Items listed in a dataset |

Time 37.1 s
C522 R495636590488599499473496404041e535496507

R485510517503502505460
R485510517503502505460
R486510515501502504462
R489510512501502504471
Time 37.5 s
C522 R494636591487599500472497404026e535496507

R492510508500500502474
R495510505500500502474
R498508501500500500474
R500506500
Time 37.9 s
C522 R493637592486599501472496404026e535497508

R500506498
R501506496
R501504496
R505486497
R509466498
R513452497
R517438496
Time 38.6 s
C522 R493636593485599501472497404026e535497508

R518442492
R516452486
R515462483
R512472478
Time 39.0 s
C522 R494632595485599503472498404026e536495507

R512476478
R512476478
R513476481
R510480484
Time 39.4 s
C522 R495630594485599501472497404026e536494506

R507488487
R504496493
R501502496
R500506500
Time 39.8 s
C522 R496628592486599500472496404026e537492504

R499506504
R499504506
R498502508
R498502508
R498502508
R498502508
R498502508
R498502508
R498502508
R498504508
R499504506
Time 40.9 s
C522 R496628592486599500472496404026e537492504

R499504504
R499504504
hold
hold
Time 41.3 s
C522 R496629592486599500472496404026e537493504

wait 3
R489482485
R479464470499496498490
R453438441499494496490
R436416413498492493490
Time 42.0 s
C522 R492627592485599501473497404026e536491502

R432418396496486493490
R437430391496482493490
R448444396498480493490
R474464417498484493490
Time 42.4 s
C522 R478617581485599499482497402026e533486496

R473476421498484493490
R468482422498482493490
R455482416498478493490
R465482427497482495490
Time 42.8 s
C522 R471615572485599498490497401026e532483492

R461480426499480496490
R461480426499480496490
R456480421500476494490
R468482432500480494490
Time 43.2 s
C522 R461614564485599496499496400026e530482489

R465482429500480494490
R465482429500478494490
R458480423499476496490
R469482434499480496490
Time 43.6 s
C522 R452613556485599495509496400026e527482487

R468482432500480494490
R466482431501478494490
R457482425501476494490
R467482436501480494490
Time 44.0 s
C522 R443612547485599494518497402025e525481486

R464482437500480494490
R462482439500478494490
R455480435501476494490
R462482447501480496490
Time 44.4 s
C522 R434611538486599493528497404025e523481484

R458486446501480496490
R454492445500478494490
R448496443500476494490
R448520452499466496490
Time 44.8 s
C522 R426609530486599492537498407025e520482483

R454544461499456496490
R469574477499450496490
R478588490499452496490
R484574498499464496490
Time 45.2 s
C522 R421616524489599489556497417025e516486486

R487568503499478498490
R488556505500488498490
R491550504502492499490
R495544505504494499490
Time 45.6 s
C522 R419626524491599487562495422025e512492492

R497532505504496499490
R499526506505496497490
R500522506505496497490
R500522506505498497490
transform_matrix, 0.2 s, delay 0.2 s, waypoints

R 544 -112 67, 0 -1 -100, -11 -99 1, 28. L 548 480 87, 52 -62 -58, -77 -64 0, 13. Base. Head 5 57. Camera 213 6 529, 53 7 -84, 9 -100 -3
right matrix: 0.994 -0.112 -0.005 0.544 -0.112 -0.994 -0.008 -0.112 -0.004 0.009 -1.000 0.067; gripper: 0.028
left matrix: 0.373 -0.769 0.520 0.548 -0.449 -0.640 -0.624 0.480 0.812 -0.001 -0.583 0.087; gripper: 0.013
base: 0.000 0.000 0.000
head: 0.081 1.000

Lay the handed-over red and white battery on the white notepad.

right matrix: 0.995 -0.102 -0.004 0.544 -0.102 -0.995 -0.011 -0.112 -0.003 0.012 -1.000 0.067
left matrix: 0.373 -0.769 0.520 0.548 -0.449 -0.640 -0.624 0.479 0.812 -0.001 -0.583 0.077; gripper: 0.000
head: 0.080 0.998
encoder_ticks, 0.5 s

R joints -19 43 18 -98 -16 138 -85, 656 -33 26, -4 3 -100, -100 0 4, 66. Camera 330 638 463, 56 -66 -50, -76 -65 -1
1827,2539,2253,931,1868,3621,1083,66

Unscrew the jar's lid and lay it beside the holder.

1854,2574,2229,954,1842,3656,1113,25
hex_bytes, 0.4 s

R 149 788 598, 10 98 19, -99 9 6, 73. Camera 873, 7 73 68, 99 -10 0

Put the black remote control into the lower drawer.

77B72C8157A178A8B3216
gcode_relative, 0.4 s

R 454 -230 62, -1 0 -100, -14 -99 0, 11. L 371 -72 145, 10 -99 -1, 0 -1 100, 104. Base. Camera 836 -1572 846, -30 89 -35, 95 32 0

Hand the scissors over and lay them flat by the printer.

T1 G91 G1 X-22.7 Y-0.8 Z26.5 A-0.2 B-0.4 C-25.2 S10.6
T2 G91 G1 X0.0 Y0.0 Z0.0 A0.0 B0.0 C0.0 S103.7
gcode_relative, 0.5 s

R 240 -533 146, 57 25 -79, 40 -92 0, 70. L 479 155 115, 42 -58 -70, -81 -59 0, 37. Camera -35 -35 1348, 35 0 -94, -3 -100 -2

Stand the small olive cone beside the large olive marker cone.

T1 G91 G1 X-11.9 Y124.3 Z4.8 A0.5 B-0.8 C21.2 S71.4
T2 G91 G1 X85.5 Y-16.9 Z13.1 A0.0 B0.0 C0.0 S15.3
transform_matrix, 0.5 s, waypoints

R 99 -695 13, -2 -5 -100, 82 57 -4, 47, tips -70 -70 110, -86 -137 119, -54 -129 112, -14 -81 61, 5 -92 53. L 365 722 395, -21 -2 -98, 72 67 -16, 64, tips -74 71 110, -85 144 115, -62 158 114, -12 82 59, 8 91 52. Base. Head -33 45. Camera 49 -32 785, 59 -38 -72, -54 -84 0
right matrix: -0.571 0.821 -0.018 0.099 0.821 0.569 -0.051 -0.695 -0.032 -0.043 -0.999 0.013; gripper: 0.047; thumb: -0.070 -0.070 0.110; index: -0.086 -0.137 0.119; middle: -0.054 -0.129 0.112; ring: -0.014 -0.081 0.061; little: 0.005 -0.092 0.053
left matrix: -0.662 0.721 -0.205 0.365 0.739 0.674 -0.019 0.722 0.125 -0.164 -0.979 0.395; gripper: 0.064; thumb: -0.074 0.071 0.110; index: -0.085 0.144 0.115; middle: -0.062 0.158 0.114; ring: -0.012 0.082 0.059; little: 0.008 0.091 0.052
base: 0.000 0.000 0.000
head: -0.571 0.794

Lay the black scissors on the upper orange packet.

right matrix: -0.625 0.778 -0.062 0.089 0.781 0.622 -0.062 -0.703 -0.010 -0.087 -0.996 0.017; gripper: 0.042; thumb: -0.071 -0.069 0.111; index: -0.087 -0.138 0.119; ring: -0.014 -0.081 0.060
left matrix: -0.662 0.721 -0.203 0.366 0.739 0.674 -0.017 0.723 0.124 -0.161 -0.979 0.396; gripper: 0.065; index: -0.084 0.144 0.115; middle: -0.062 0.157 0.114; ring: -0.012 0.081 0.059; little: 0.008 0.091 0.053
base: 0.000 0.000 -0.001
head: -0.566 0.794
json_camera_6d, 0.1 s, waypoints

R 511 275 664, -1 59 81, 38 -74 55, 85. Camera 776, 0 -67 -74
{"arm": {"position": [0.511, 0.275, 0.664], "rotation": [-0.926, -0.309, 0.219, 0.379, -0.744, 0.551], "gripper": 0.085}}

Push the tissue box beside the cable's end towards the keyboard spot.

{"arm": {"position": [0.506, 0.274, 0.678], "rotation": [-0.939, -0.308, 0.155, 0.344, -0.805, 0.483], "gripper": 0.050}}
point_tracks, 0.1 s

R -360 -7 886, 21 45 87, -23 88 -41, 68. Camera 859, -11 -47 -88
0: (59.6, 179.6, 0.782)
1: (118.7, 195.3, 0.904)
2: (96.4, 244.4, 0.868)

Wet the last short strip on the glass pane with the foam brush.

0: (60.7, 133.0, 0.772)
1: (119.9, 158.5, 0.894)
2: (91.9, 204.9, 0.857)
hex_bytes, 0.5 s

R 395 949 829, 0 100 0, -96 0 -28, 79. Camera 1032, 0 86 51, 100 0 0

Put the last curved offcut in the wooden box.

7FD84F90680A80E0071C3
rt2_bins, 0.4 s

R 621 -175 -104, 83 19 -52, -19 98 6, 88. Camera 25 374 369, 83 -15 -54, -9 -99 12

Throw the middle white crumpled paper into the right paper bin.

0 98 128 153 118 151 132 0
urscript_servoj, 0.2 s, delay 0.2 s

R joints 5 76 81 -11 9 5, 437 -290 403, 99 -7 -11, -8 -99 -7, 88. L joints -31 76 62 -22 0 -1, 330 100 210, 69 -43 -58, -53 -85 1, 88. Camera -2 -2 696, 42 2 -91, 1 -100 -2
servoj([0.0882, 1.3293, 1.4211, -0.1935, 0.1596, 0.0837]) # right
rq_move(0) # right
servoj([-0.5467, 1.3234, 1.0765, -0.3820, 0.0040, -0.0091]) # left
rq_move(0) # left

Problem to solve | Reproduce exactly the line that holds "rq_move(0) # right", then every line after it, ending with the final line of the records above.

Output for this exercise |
rq_move(0) # right
servoj([-0.5467, 1.3234, 1.0765, -0.3820, 0.0040, -0.0091]) # left
rq_move(0) # left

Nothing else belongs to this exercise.